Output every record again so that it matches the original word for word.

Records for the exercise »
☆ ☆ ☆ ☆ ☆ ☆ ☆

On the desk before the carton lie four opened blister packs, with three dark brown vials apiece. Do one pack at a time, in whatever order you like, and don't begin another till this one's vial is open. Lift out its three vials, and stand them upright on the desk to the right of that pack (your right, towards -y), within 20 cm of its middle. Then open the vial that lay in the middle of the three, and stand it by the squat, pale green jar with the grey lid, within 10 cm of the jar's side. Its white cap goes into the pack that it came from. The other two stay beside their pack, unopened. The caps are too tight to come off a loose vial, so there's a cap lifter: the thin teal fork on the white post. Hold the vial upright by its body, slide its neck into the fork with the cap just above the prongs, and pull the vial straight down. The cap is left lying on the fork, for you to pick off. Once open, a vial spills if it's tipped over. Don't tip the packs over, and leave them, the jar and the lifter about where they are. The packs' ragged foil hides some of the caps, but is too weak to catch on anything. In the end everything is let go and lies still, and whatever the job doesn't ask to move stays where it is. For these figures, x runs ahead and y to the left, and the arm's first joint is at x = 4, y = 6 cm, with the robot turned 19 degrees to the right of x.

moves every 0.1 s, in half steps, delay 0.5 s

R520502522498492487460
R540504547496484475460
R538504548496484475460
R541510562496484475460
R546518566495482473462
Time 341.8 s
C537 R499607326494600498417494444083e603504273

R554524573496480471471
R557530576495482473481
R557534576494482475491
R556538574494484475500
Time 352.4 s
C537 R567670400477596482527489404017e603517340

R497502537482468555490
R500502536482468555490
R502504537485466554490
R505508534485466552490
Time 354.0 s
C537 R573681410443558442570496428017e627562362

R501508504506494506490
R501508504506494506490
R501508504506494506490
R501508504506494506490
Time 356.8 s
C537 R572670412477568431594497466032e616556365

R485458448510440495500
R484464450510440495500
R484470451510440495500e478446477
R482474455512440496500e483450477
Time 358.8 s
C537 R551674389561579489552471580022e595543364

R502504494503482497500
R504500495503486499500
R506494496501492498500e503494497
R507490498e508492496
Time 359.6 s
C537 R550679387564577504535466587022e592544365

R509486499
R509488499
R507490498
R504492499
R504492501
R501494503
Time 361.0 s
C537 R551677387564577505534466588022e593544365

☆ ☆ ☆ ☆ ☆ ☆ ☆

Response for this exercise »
On the desk before the carton lie four opened blister packs, with three dark brown vials apiece. Do one pack at a time, in whatever order you like, and don't begin another till this one's vial is open. Lift out its three vials, and stand them upright on the desk to the right of that pack (your right, towards -y), within 20 cm of its middle. Then open the vial that lay in the middle of the three, and stand it by the squat, pale green jar with the grey lid, within 10 cm of the jar's side. Its white cap goes into the pack that it came from. The other two stay beside their pack, unopened. The caps are too tight to come off a loose vial, so there's a cap lifter: the thin teal fork on the white post. Hold the vial upright by its body, slide its neck into the fork with the cap just above the prongs, and pull the vial straight down. The cap is left lying on the fork, for you to pick off. Once open, a vial spills if it's tipped over. Don't tip the packs over, and leave them, the jar and the lifter about where they are. The packs' ragged foil hides some of the caps, but is too weak to catch on anything. In the end everything is let go and lies still, and whatever the job doesn't ask to move stays where it is. For these figures, x runs ahead and y to the left, and the arm's first joint is at x = 4, y = 6 cm, with the robot turned 19 degrees to the right of x.

moves every 0.1 s, in half steps, delay 0.5 s

R520502522498492487460
R540504547496484475460
R538504548496484475460
R541510562496484475460
R546518566495482473462
Time 341.8 s
C537 R499607326494600498417494444083e603504273

R554524573496480471471
R557530576495482473481
R557534576494482475491
R556538574494484475500
Time 352.4 s
C537 R567670400477596482527489404017e603517340

R497502537482468555490
R500502536482468555490
R502504537485466554490
R505508534485466552490
Time 354.0 s
C537 R573681410443558442570496428017e627562362

R501508504506494506490
R501508504506494506490
R501508504506494506490
R501508504506494506490
Time 356.8 s
C537 R572670412477568431594497466032e616556365

R485458448510440495500
R484464450510440495500
R484470451510440495500e478446477
R482474455512440496500e483450477
Time 358.8 s
C537 R551674389561579489552471580022e595543364

R502504494503482497500
R504500495503486499500
R506494496501492498500e503494497
R507490498e508492496
Time 359.6 s
C537 R550679387564577504535466587022e592544365

R509486499
R509488499
R507490498
R504492499
R504492501
R501494503
Time 361.0 s
C537 R551677387564577505534466588022e593544365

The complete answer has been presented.